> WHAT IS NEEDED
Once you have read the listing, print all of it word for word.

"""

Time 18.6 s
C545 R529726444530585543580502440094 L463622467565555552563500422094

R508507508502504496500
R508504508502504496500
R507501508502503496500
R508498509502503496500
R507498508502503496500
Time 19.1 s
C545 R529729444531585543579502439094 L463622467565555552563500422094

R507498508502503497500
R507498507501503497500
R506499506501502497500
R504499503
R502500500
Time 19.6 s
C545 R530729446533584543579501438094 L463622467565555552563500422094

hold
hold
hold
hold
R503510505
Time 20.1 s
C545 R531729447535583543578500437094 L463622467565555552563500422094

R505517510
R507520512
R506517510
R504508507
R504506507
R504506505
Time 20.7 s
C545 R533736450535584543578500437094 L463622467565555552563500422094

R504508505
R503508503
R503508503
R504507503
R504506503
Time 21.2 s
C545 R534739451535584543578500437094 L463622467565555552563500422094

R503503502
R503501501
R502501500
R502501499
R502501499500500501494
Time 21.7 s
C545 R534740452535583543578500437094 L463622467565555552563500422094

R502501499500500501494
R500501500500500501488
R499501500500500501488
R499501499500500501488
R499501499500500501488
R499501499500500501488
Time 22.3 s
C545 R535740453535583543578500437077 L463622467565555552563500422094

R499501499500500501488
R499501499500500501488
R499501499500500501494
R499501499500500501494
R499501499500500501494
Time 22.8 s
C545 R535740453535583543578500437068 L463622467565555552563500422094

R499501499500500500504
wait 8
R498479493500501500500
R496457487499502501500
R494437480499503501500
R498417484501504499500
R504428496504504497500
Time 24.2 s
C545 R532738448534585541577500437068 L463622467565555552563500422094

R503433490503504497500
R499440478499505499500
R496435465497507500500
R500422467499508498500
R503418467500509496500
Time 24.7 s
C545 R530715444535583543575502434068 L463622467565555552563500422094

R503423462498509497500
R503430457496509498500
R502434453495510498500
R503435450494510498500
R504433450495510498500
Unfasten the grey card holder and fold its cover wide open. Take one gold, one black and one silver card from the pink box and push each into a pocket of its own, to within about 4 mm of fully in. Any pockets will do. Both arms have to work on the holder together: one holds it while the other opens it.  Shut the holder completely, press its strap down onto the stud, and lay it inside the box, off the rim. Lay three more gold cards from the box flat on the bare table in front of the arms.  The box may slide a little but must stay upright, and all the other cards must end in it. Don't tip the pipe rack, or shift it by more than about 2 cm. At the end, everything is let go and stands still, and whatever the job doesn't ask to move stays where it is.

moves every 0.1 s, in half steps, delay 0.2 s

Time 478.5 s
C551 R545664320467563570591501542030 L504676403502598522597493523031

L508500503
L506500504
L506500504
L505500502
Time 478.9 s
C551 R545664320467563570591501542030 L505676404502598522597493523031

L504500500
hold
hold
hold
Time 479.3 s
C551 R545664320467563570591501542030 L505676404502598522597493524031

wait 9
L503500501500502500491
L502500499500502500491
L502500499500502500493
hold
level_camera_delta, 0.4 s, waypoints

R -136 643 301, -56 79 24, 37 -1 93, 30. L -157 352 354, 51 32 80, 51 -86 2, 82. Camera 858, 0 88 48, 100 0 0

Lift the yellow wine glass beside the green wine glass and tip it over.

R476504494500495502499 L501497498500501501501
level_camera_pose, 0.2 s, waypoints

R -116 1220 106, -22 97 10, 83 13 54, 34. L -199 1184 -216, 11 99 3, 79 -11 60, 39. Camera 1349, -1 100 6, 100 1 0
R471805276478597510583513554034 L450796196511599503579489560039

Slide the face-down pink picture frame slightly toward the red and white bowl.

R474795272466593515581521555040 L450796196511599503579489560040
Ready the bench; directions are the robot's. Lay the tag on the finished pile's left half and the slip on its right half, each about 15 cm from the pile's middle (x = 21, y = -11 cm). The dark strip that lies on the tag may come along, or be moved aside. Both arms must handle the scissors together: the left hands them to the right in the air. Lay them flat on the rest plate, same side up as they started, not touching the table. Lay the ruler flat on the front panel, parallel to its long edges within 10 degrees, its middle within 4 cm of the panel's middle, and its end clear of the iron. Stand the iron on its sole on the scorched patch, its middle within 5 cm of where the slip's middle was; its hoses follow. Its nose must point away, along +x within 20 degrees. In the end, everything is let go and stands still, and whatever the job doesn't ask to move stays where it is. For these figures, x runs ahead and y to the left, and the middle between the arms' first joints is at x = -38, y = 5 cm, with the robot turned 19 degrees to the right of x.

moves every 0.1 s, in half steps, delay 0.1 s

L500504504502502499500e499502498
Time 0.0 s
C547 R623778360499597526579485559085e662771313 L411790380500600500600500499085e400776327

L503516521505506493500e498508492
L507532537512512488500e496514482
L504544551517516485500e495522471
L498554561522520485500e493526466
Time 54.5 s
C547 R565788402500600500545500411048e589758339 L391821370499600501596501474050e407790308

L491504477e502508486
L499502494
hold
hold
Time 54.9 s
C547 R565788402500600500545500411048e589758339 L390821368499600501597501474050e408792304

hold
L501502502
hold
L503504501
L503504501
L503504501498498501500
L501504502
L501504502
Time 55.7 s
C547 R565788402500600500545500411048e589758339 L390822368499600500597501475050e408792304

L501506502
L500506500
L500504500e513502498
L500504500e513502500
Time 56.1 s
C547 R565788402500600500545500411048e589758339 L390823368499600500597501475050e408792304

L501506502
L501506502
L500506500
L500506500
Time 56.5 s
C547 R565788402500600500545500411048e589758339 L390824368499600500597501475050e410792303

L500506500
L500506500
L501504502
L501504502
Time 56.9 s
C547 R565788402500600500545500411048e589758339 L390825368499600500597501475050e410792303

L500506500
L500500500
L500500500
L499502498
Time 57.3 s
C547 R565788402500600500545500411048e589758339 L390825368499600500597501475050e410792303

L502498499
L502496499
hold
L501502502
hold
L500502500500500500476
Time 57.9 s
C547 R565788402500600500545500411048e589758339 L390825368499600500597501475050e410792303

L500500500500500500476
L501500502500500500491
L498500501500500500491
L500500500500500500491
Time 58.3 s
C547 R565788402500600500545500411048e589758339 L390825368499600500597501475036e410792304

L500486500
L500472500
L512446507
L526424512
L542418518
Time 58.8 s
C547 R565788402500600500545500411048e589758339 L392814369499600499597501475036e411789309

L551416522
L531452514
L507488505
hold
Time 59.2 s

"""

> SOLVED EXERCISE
Time 18.6 s
C545 R529726444530585543580502440094 L463622467565555552563500422094

R508507508502504496500
R508504508502504496500
R507501508502503496500
R508498509502503496500
R507498508502503496500
Time 19.1 s
C545 R529729444531585543579502439094 L463622467565555552563500422094

R507498508502503497500
R507498507501503497500
R506499506501502497500
R504499503
R502500500
Time 19.6 s
C545 R530729446533584543579501438094 L463622467565555552563500422094

hold
hold
hold
hold
R503510505
Time 20.1 s
C545 R531729447535583543578500437094 L463622467565555552563500422094

R505517510
R507520512
R506517510
R504508507
R504506507
R504506505
Time 20.7 s
C545 R533736450535584543578500437094 L463622467565555552563500422094

R504508505
R503508503
R503508503
R504507503
R504506503
Time 21.2 s
C545 R534739451535584543578500437094 L463622467565555552563500422094

R503503502
R503501501
R502501500
R502501499
R502501499500500501494
Time 21.7 s
C545 R534740452535583543578500437094 L463622467565555552563500422094

R502501499500500501494
R500501500500500501488
R499501500500500501488
R499501499500500501488
R499501499500500501488
R499501499500500501488
Time 22.3 s
C545 R535740453535583543578500437077 L463622467565555552563500422094

R499501499500500501488
R499501499500500501488
R499501499500500501494
R499501499500500501494
R499501499500500501494
Time 22.8 s
C545 R535740453535583543578500437068 L463622467565555552563500422094

R499501499500500500504
wait 8
R498479493500501500500
R496457487499502501500
R494437480499503501500
R498417484501504499500
R504428496504504497500
Time 24.2 s
C545 R532738448534585541577500437068 L463622467565555552563500422094

R503433490503504497500
R499440478499505499500
R496435465497507500500
R500422467499508498500
R503418467500509496500
Time 24.7 s
C545 R530715444535583543575502434068 L463622467565555552563500422094

R503423462498509497500
R503430457496509498500
R502434453495510498500
R503435450494510498500
R504433450495510498500
Unfasten the grey card holder and fold its cover wide open. Take one gold, one black and one silver card from the pink box and push each into a pocket of its own, to within about 4 mm of fully in. Any pockets will do. Both arms have to work on the holder together: one holds it while the other opens it.  Shut the holder completely, press its strap down onto the stud, and lay it inside the box, off the rim. Lay three more gold cards from the box flat on the bare table in front of the arms.  The box may slide a little but must stay upright, and all the other cards must end in it. Don't tip the pipe rack, or shift it by more than about 2 cm. At the end, everything is let go and stands still, and whatever the job doesn't ask to move stays where it is.

moves every 0.1 s, in half steps, delay 0.2 s

Time 478.5 s
C551 R545664320467563570591501542030 L504676403502598522597493523031

L508500503
L506500504
L506500504
L505500502
Time 478.9 s
C551 R545664320467563570591501542030 L505676404502598522597493523031

L504500500
hold
hold
hold
Time 479.3 s
C551 R545664320467563570591501542030 L505676404502598522597493524031

wait 9
L503500501500502500491
L502500499500502500491
L502500499500502500493
hold
level_camera_delta, 0.4 s, waypoints

R -136 643 301, -56 79 24, 37 -1 93, 30. L -157 352 354, 51 32 80, 51 -86 2, 82. Camera 858, 0 88 48, 100 0 0

Lift the yellow wine glass beside the green wine glass and tip it over.

R476504494500495502499 L501497498500501501501
level_camera_pose, 0.2 s, waypoints

R -116 1220 106, -22 97 10, 83 13 54, 34. L -199 1184 -216, 11 99 3, 79 -11 60, 39. Camera 1349, -1 100 6, 100 1 0
R471805276478597510583513554034 L450796196511599503579489560039

Slide the face-down pink picture frame slightly toward the red and white bowl.

R474795272466593515581521555040 L450796196511599503579489560040
Ready the bench; directions are the robot's. Lay the tag on the finished pile's left half and the slip on its right half, each about 15 cm from the pile's middle (x = 21, y = -11 cm). The dark strip that lies on the tag may come along, or be moved aside. Both arms must handle the scissors together: the left hands them to the right in the air. Lay them flat on the rest plate, same side up as they started, not touching the table. Lay the ruler flat on the front panel, parallel to its long edges within 10 degrees, its middle within 4 cm of the panel's middle, and its end clear of the iron. Stand the iron on its sole on the scorched patch, its middle within 5 cm of where the slip's middle was; its hoses follow. Its nose must point away, along +x within 20 degrees. In the end, everything is let go and stands still, and whatever the job doesn't ask to move stays where it is. For these figures, x runs ahead and y to the left, and the middle between the arms' first joints is at x = -38, y = 5 cm, with the robot turned 19 degrees to the right of x.

moves every 0.1 s, in half steps, delay 0.1 s

L500504504502502499500e499502498
Time 0.0 s
C547 R623778360499597526579485559085e662771313 L411790380500600500600500499085e400776327

L503516521505506493500e498508492
L507532537512512488500e496514482
L504544551517516485500e495522471
L498554561522520485500e493526466
Time 54.5 s
C547 R565788402500600500545500411048e589758339 L391821370499600501596501474050e407790308

L491504477e502508486
L499502494
hold
hold
Time 54.9 s
C547 R565788402500600500545500411048e589758339 L390821368499600501597501474050e408792304

hold
L501502502
hold
L503504501
L503504501
L503504501498498501500
L501504502
L501504502
Time 55.7 s
C547 R565788402500600500545500411048e589758339 L390822368499600500597501475050e408792304

L501506502
L500506500
L500504500e513502498
L500504500e513502500
Time 56.1 s
C547 R565788402500600500545500411048e589758339 L390823368499600500597501475050e408792304

L501506502
L501506502
L500506500
L500506500
Time 56.5 s
C547 R565788402500600500545500411048e589758339 L390824368499600500597501475050e410792303

L500506500
L500506500
L501504502
L501504502
Time 56.9 s
C547 R565788402500600500545500411048e589758339 L390825368499600500597501475050e410792303

L500506500
L500500500
L500500500
L499502498
Time 57.3 s
C547 R565788402500600500545500411048e589758339 L390825368499600500597501475050e410792303

L502498499
L502496499
hold
L501502502
hold
L500502500500500500476
Time 57.9 s
C547 R565788402500600500545500411048e589758339 L390825368499600500597501475050e410792303

L500500500500500500476
L501500502500500500491
L498500501500500500491
L500500500500500500491
Time 58.3 s
C547 R565788402500600500545500411048e589758339 L390825368499600500597501475036e410792304

L500486500
L500472500
L512446507
L526424512
L542418518
Time 58.8 s
C547 R565788402500600500545500411048e589758339 L392814369499600499597501475036e411789309

L551416522
L531452514
L507488505
hold
Time 59.2 s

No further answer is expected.